Sorteando charcos, dando rodeos para poder cruzar calles aún anegadas, caminó las dos cuadras que lo separaban de la avenida donde pasaba el colectivo que lo llevaría hacia la cita prevista. Lo detuvo el semáforo. Miró a su alrededor mientras esperaba paso y a menos de un metro, casi oculto entre el resto de los peatones, se encontró con el perfil de Nicanor Montes. Tenía el pelo canoso aún húmedo y en su mano derecha sostenía el bastón blanco; su ropa estaba  mojada y temblaba tal vez por el frío. Luciano se sorprendió por encontrarlo allí, pero en realidad lo conmovió mucho más saber que  tan cerca estaba de quien hacia poco solo había percibido como el personaje de una película proyectada detrás de la ventana de su casa.

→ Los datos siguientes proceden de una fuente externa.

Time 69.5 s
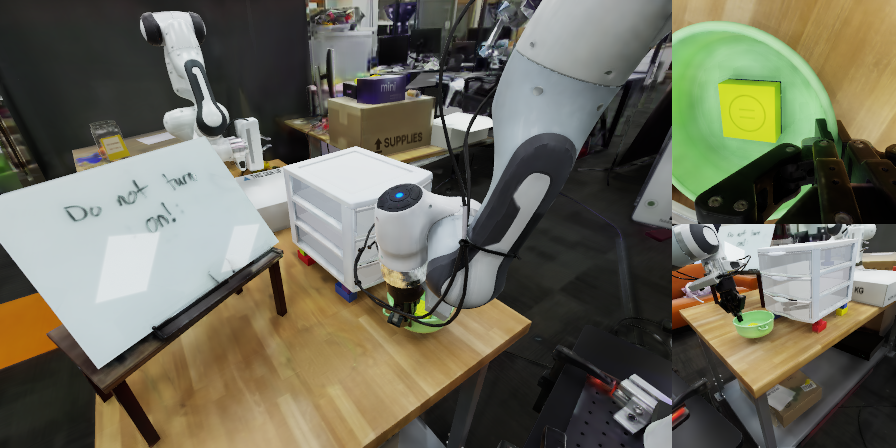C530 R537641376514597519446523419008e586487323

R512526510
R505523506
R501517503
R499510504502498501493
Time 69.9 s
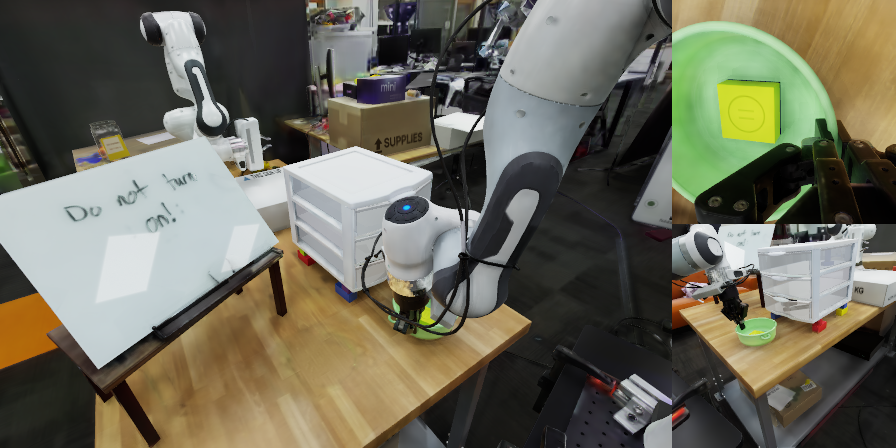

El resto de los mortales avanzó cuando el semáforo cambió a verde, pero Luciano y Nicanor Montes permanecieron en la esquina.  El que veía, Luciano, ensimismado en la contemplación del que nada observaba, Nicanor Montes. El semáforo se iluminó otra vez en rojo y nuevos grupos de ciudadanos rodearon a los dos que no se movían. Y cuando la señal autorizó el cruce, volvieron a quedar uno y otro.

Al fin Luciano se acercó hasta el ciego:
-¿Lo ayudo a cruzar? – preguntó.
Nicanor Montes ladeó la cabeza hacia el origen de la voz. Enseguida despegó su codo derecho del cuerpo y se lo ofreció a Luciano.
 -Sí, gracias, solo la avenida, después yo me arreglo.
Mientras atravesaban la calle, Luciano comentó:
 -Qué tormenta, ¿no? – el ciego afirmó con la cabeza- ¿Se mojó mucho?
Nicanor Montes tanteó con la punta del bastón el borde de la acera. Subió el escalón, desprendió el codo de la mano de Luciano y dijo:
- No, no mucho, pude encontrar refugio a tiempo. Peor hubiese sido quedarme en casa, pegado al ventanal, imaginando  las dificultades de los demás cuando los sorprende en la calle una lluvia como esta - avanzó con pasos cortos y el bastón repiqueteando. Se dio vuelta y agregó -: ¿No le parece? 
Luciano no respondió, prefirió perderse sigilosamente entre la multitud.